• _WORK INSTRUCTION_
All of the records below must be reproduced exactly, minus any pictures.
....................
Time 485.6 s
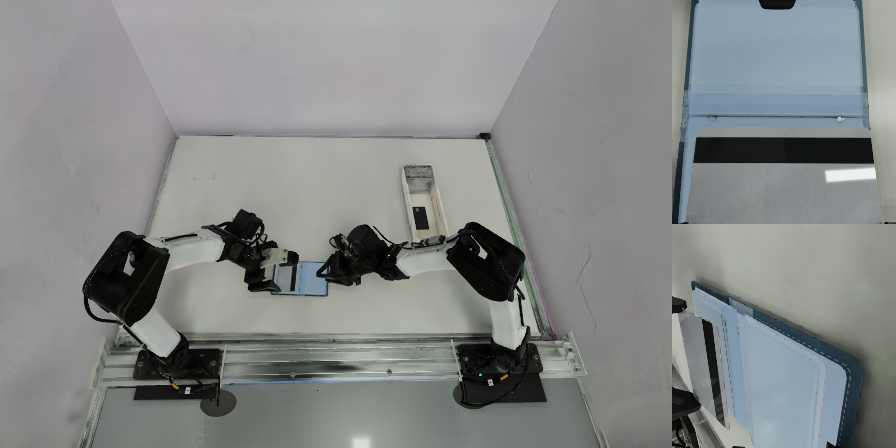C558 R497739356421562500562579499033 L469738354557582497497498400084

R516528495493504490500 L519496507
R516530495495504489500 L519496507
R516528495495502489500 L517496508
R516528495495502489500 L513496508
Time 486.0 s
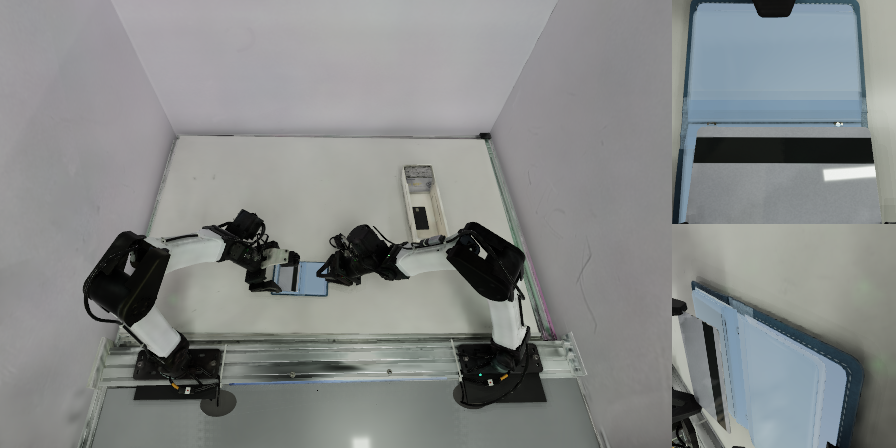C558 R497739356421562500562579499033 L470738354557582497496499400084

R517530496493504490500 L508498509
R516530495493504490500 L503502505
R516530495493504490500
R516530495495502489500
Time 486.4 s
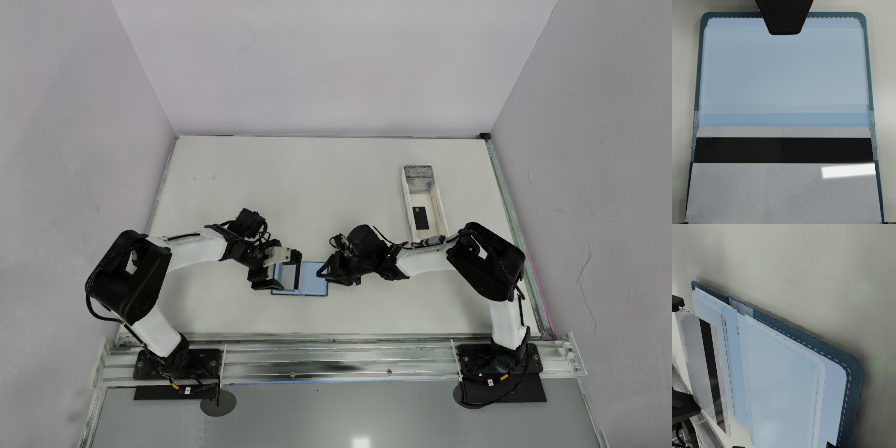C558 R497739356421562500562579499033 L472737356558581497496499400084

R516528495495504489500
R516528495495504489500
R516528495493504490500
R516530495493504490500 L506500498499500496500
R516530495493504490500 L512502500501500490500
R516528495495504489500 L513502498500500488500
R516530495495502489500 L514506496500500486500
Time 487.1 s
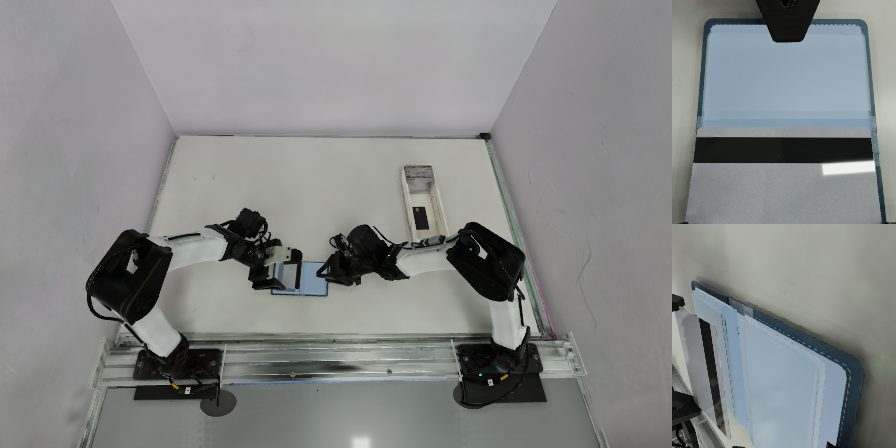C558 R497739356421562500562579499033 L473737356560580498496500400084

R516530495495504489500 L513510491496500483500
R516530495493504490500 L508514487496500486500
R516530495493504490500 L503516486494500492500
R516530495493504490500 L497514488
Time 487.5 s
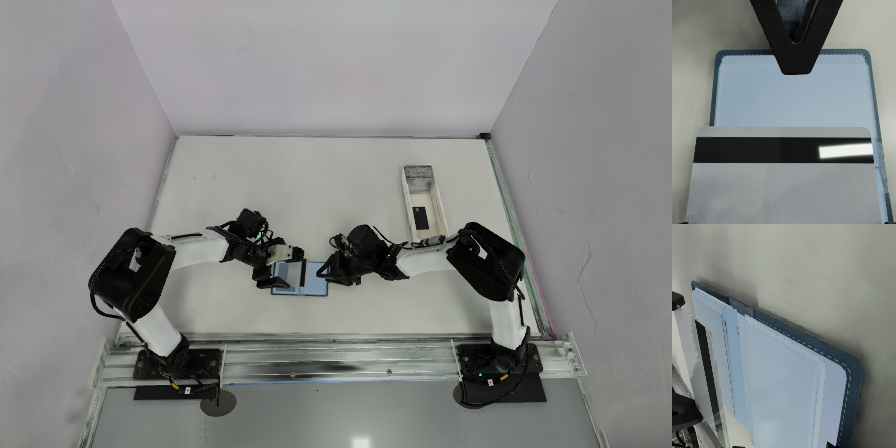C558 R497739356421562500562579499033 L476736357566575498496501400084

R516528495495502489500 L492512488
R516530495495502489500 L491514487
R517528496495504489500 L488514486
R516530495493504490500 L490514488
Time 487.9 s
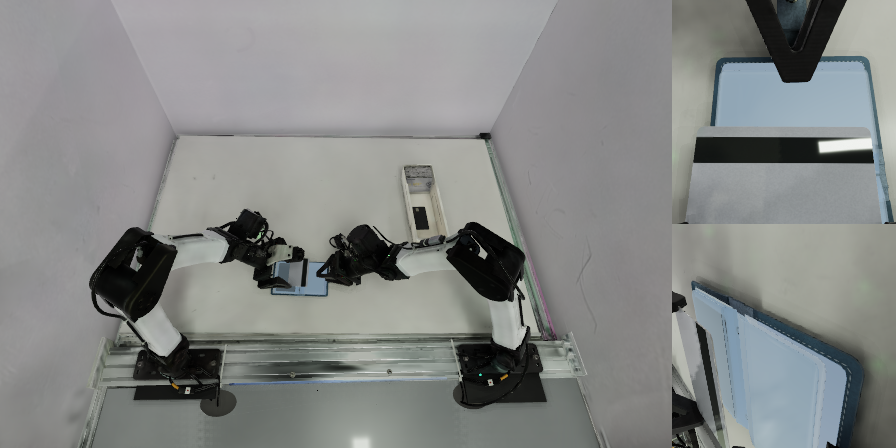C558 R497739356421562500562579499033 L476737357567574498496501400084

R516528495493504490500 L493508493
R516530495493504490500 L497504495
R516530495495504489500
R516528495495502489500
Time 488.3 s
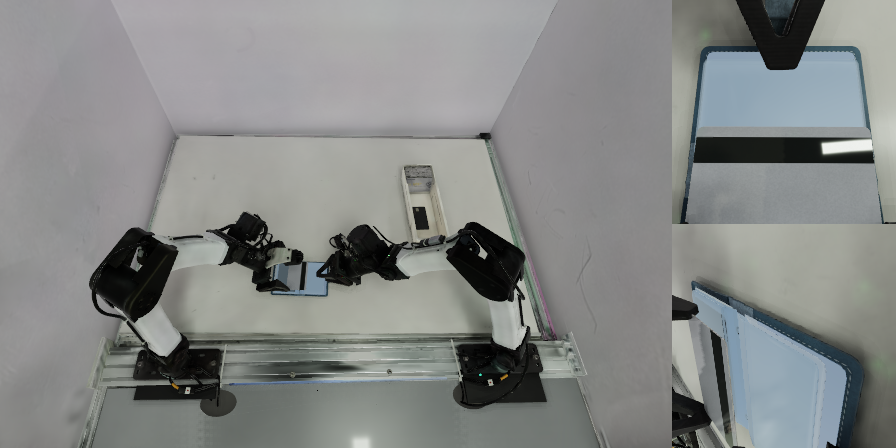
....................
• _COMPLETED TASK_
Time 485.6 s
C558 R497739356421562500562579499033 L469738354557582497497498400084

R516528495493504490500 L519496507
R516530495495504489500 L519496507
R516528495495502489500 L517496508
R516528495495502489500 L513496508
Time 486.0 s
C558 R497739356421562500562579499033 L470738354557582497496499400084

R517530496493504490500 L508498509
R516530495493504490500 L503502505
R516530495493504490500
R516530495495502489500
Time 486.4 s
C558 R497739356421562500562579499033 L472737356558581497496499400084

R516528495495504489500
R516528495495504489500
R516528495493504490500
R516530495493504490500 L506500498499500496500
R516530495493504490500 L512502500501500490500
R516528495495504489500 L513502498500500488500
R516530495495502489500 L514506496500500486500
Time 487.1 s
C558 R497739356421562500562579499033 L473737356560580498496500400084

R516530495495504489500 L513510491496500483500
R516530495493504490500 L508514487496500486500
R516530495493504490500 L503516486494500492500
R516530495493504490500 L497514488
Time 487.5 s
C558 R497739356421562500562579499033 L476736357566575498496501400084

R516528495495502489500 L492512488
R516530495495502489500 L491514487
R517528496495504489500 L488514486
R516530495493504490500 L490514488
Time 487.9 s
C558 R497739356421562500562579499033 L476737357567574498496501400084

R516528495493504490500 L493508493
R516530495493504490500 L497504495
R516530495495504489500
R516528495495502489500
Time 488.3 s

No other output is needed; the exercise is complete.